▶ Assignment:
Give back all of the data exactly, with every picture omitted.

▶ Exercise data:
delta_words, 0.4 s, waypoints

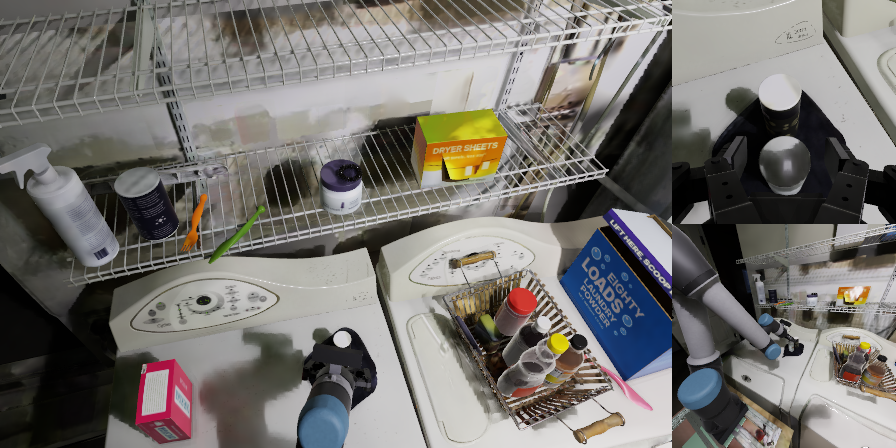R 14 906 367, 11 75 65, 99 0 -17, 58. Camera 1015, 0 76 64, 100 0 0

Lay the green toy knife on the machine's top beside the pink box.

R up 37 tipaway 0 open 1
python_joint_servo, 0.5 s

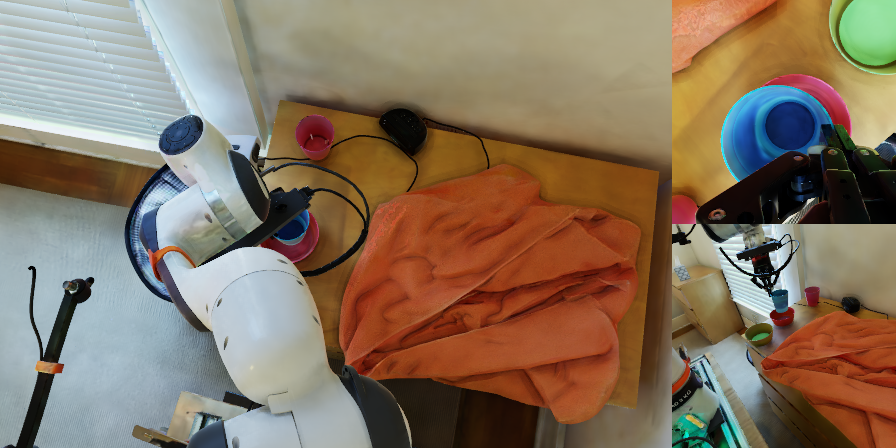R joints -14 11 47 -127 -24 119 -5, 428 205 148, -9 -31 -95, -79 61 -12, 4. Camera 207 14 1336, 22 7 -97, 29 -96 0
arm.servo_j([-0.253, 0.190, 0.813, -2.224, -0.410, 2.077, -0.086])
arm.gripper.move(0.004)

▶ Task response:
delta_words, 0.4 s, waypoints

R 14 906 367, 11 75 65, 99 0 -17, 58. Camera 1015, 0 76 64, 100 0 0

Lay the green toy knife on the machine's top beside the pink box.

R up 37 tipaway 0 open 1
python_joint_servo, 0.5 s

R joints -14 11 47 -127 -24 119 -5, 428 205 148, -9 -31 -95, -79 61 -12, 4. Camera 207 14 1336, 22 7 -97, 29 -96 0
arm.servo_j([-0.253, 0.190, 0.813, -2.224, -0.410, 2.077, -0.086])
arm.gripper.move(0.004)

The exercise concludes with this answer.